シルエット係数は sklearn.metrics.silhouette_samples で計算できます。また、 sklearn.metrics.silhouette_score でデータ全体のシルエット係数の平均値を計算できます。

scikit-learnのサンプルページを参考にシルエット図をプロットしてみます。

import numpy as np
from sklearn.metrics import silhouette_samples, silhouette_score

# クラスター数
n_clusters = 3
# クラスターラベル
cluster_labels = y_pred

# シルエット係数の平均値を計算
silhouette_avg = silhouette_score(df_scaled, cluster_labels)
# 各データのシルエット係数を計算
sample_silhouette_values = silhouette_samples(df_scaled, cluster_labels)

# シルエット図の描画
y_lower = 10
for i in range(n_clusters):
    ith_cluster_silhouette_values = sample_silhouette_values[cluster_labels == i]
    ith_cluster_silhouette_values.sort()

    size_cluster_i = ith_cluster_silhouette_values.shape[0]
    y_upper = y_lower + size_cluster_i

    color = plt.cm.nipy_spectral(float(i) / n_clusters)
    plt.fill_betweenx(np.arange(y_lower, y_upper),
                      0, ith_cluster_silhouette_values,
                      facecolor=color, edgecolor=color, alpha=0.7)
    
    plt.text(-0.02, y_lower + 0.5 * size_cluster_i, str(i))
    y_lower = y_upper + 10

# 平均線の描画
plt.axvline(silhouette_avg, color="red", linestyle="--")

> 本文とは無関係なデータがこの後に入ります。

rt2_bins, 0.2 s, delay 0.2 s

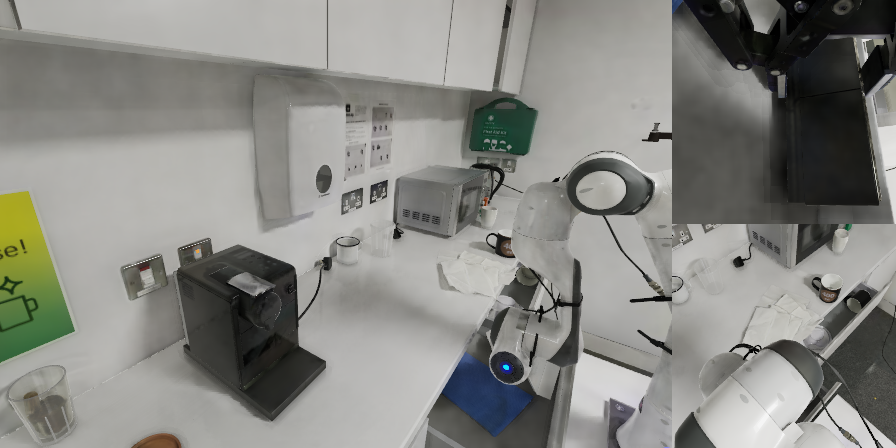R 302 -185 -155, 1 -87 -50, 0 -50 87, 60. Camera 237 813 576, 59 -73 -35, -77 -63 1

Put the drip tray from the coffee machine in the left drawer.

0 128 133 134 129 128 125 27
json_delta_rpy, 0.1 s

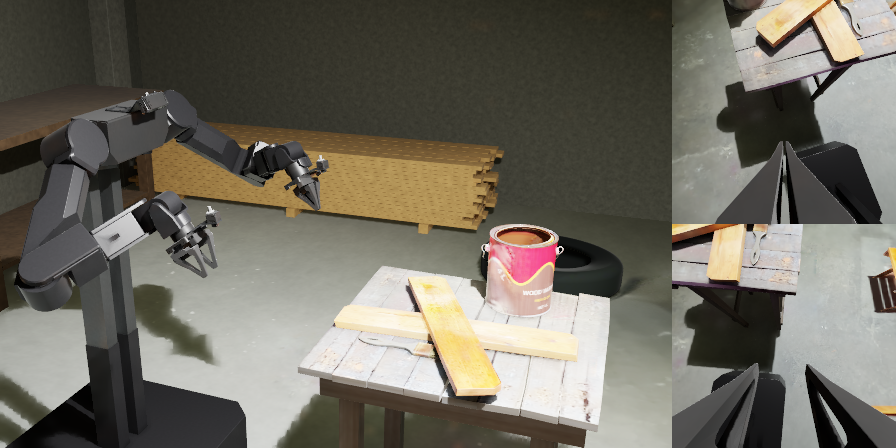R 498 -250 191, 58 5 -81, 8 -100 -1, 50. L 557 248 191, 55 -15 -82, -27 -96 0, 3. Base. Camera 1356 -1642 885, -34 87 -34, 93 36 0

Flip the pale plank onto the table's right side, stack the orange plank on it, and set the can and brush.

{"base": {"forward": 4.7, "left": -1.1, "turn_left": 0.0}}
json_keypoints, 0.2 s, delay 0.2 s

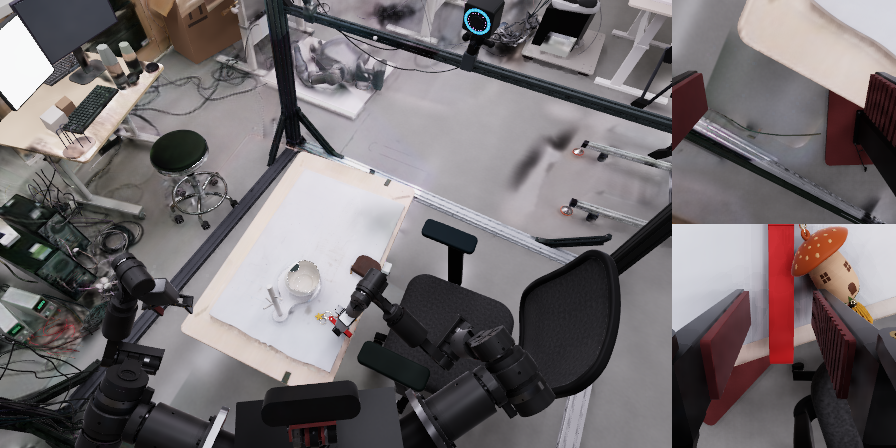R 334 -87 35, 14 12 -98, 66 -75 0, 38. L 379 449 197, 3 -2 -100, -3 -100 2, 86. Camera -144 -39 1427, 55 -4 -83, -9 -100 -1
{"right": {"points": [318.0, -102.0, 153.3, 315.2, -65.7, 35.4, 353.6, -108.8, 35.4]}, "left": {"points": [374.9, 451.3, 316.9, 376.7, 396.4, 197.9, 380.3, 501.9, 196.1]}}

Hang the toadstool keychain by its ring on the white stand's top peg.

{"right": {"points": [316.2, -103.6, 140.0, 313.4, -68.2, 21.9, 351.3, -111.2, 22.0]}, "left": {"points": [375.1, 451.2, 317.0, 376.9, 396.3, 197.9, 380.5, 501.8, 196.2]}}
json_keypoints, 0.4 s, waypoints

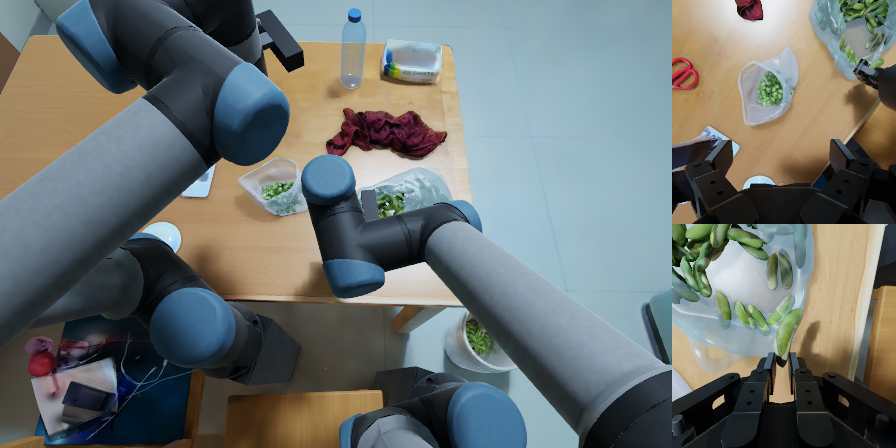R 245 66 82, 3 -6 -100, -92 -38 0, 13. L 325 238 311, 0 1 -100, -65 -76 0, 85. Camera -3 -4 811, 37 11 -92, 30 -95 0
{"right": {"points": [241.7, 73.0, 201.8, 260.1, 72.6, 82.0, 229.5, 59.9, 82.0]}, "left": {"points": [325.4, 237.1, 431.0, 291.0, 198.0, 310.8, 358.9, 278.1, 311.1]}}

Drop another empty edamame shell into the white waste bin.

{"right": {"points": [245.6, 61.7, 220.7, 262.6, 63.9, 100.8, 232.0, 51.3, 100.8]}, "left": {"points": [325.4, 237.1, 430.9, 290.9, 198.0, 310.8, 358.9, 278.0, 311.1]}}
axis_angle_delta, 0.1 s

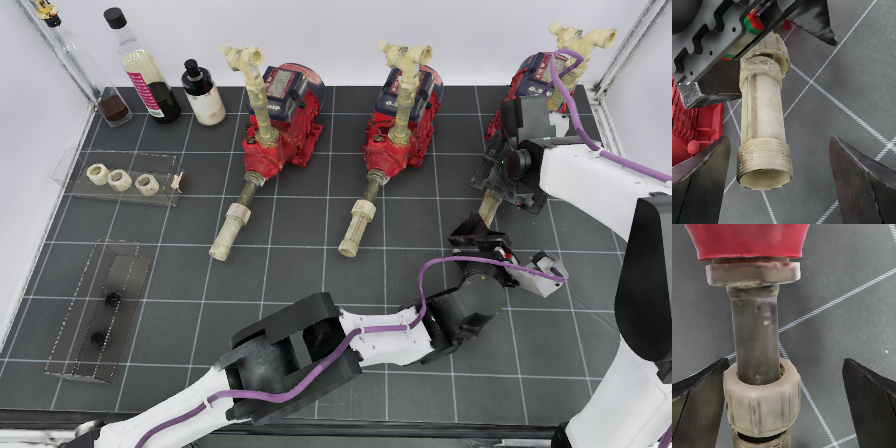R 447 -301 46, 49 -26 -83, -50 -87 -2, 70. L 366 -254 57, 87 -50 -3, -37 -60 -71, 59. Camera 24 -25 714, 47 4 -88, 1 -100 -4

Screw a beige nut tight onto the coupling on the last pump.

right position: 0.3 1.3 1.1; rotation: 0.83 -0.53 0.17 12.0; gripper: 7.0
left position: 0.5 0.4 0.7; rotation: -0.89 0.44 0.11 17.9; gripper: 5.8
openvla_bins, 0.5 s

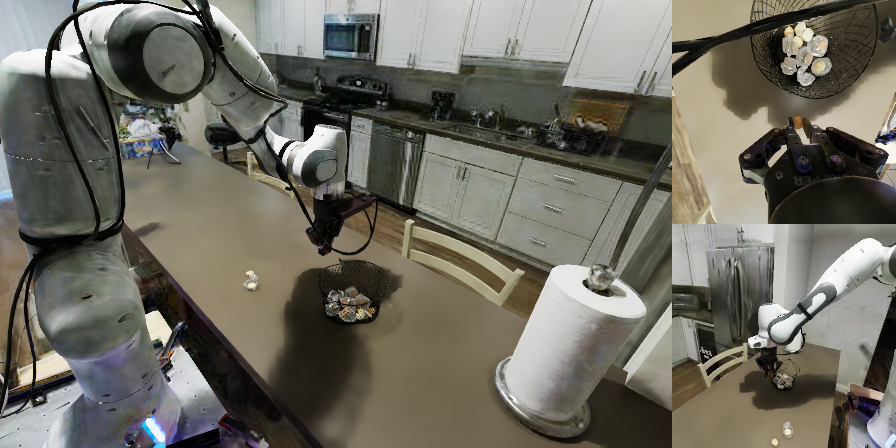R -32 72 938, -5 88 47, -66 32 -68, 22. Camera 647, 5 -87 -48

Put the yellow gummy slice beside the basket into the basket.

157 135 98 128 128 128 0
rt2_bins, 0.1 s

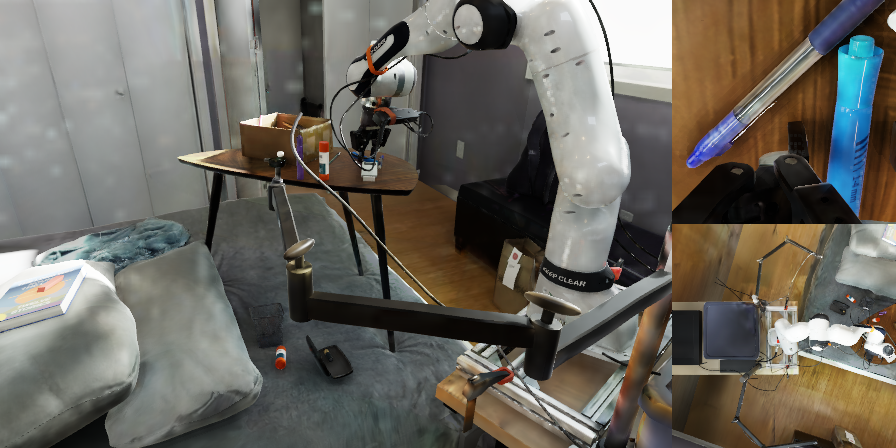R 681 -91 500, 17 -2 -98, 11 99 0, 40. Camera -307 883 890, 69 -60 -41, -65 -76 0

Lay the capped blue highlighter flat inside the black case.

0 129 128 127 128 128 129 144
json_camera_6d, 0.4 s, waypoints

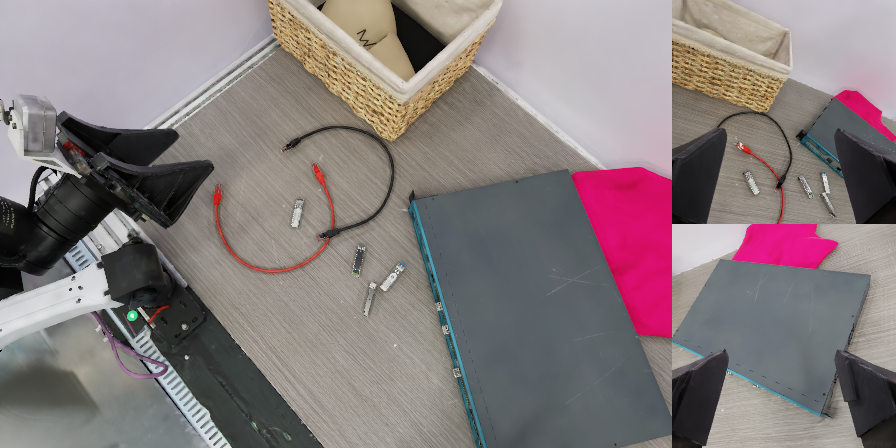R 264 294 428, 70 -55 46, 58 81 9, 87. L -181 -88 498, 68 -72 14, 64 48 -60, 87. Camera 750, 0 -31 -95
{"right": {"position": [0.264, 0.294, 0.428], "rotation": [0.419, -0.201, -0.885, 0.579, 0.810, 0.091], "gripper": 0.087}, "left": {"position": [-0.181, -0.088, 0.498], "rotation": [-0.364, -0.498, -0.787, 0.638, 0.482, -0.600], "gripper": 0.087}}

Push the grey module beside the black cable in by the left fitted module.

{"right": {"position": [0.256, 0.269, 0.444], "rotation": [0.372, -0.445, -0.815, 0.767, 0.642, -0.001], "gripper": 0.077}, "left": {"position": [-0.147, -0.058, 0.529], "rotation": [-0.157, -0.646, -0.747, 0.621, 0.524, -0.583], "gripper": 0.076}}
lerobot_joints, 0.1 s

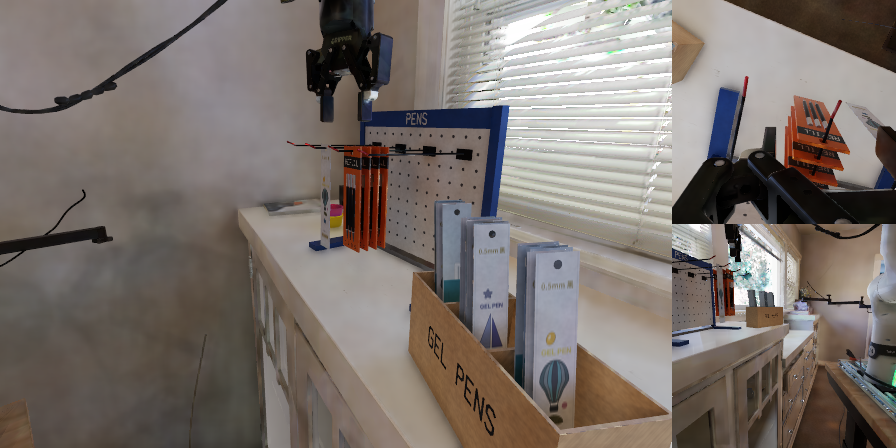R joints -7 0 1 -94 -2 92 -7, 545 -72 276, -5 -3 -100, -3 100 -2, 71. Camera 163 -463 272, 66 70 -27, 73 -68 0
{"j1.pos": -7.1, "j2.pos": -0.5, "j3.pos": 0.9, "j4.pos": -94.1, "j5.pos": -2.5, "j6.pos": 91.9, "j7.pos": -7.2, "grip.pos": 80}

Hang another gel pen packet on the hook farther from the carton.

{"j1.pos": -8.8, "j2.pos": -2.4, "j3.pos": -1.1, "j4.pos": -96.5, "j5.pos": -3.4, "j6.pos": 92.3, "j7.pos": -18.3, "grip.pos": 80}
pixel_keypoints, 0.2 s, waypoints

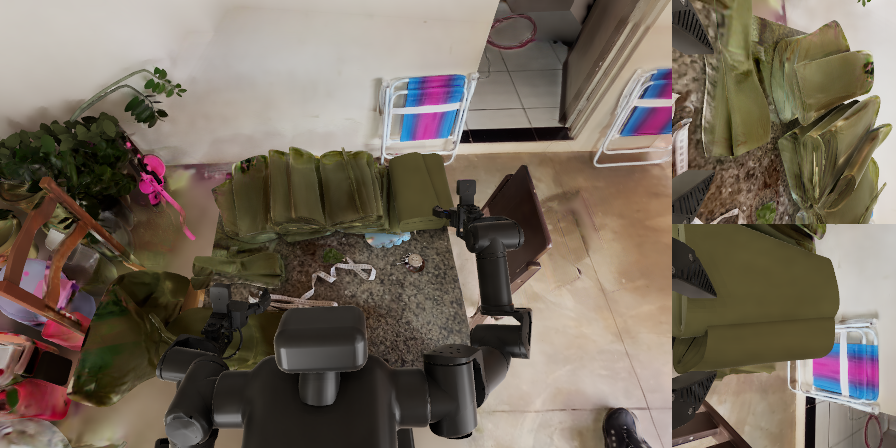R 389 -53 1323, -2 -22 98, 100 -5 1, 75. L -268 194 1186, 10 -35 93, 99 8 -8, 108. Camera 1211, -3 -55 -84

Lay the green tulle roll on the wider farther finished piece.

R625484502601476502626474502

plt.tick_params(labelleft=False)
plt.xlabel('silhouette')
plt.ylabel('cluster')
plt.show()

クラスターごとのデータ数や各クラスターのシルエット係数も同じような値になっているため、クラスタリング結果としてはバランスが取れたものとなっていると言えます。

まとめ

k-means法によるクラスタリングを行いました。クラスタリングは教師なし学習の一種で、回帰や分類のような教師あり学習とは異なり、正解データがない状態でもデータの中に潜む規則性を見出すことができます。顧客データの分析などにも応用できます。


これでAIセミナーは完結です。最後までお読みいただきありがとうございました。これまでに身に着けた基礎知識を元に身の回りの課題にぜひ応用してみてください!